I am making this issue to effectively supersede #77 and centralize discussion regarding Installer zlib-ng issues. I'm still not entirely sure how to reproduce this issue, but it has inconsistently happened to me before on Fedora 42 and a handful of others have reported this issue to us.

@LexManos has gone over a few options that we can work with in this comment. It effectively boils down to either changing how we compress data or bypassing parts of the installer generation (i.e. no compression at all or skipping hash checks), each with their own drawbacks. If you want more information on the topic, check out #77's comment thread.

Please link back to this issue when discussing Installer issues involving zlib-ng.

Jonathing avatar Dec 04 '25 12:12 Jonathing

Here is a Docker image that should reproduce this(to be lost in the Discord):

# Use CachyOS base image
FROM cachyos/cachyos:latest

# Set environment variables for Java
ENV JAVA_HOME=/usr/lib/jvm/java-17-openjdk \
    PATH=$JAVA_HOME/bin:$PATH

# Update package list and install Java 17 (OpenJDK)
RUN pacman -Syu --noconfirm
RUN pacman -S --noconfirm jdk17-openjdk
RUN pacman -Scc --noconfirm

# Example: Add your Java app here
COPY ./forge-1.21.5-55.0.12-installer.jar /app/myapp.jar
RUN java -jar /app/myapp.jar --installServer

Trial97 avatar Dec 04 '25 13:12 Trial97

Yup. Which is why I am yelling at people who leave things in the Discord now. I didn't even know about this one. Thanks for the dockerfile.

Jonathing avatar Dec 04 '25 13:12 Jonathing

From Lex (Discord message from May 18, 2025)


WSL on ubuntu, with docker installed, this image:

# Use CachyOS base image
FROM cachyos/cachyos:latest

# Set environment variables for Java
ENV JAVA_HOME=/usr/lib/jvm/java-17-openjdk \
    PATH=$JAVA_HOME/bin:$PATH

# Update package list and install Java 17 (OpenJDK)
RUN pacman -Syu --noconfirm
RUN pacman -S --noconfirm jdk21-openjdk
RUN pacman -Scc --noconfirm
services:
  test:
    build: .
    stdin_open: true # docker run -i
    tty: true        # docker run -t
    entrypoint: /bin/sh
    volumes:
      - .:/test

Jonathing avatar Dec 04 '25 13:12 Jonathing

So, because of how many things this effects, and not wanting to break compatibility with other installers. I was planning on doing this during each of the back porting processes. Basically, the only sane option is to disable compression. Disabling hash checking screws up any concept of validating that things went well. However, to disable compression we have to update every Installer and every tool used by the installers to support STORE instead of DEFLATE. This becomes an issue when it gets back to tools that we do not own. Such as SpecialSource.

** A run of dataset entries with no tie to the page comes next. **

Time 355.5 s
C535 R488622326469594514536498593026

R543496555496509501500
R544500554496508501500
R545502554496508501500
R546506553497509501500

With the only use case where this has been an issue is the guy's 'install forge every launch' wrapper. Which he can easily do:

install.processors.forEach(proc -> proc.getOutputs().clear())

And the astounding amount of effort it took to find a reproduction case. Which leads me to think it effects very little/no actual users.

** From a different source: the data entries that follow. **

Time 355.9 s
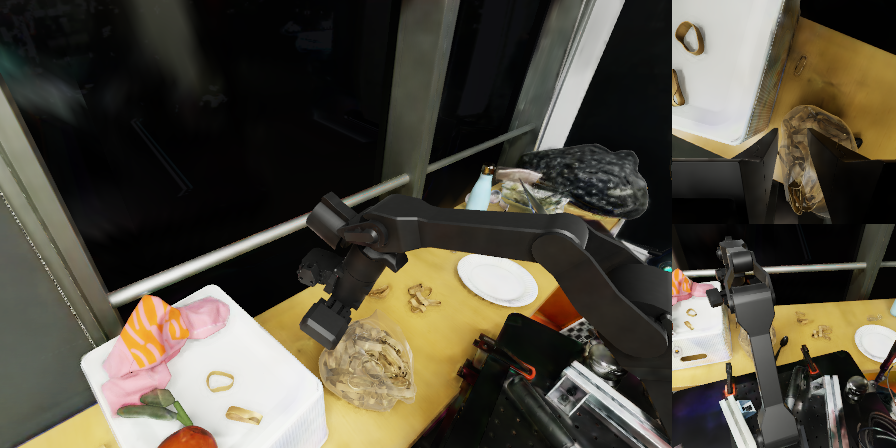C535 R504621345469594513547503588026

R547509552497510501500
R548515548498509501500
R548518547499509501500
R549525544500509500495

I didn't put it as a high priority.

IF someone can find a way to detect that the user is running using a java version that uses the native compressor, and also an OS that is running a version of ng-zlib (which is where I got stuck last time I tried). Then a "Hey we detected that you're in an environment that hashes break, disabling them for you" function on the installer as a stop-gap would be fine.

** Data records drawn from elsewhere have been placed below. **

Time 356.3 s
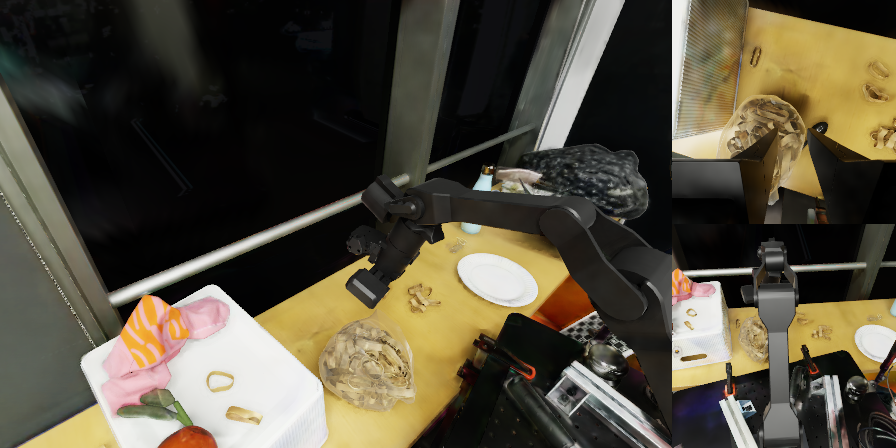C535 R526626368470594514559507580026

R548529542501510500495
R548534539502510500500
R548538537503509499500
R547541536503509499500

LexManos avatar Dec 04 '25 17:12 LexManos

Just putting here for the purposes of tracking solutions while this is still open:

Image Image Image

Fealtous avatar Feb 06 '26 16:02 Fealtous

This raises a few more questions than answers. Thanks for keeping tabs on this. I think a good course of action would be to get some docker tests for installer that runs each major distro and each major Java version.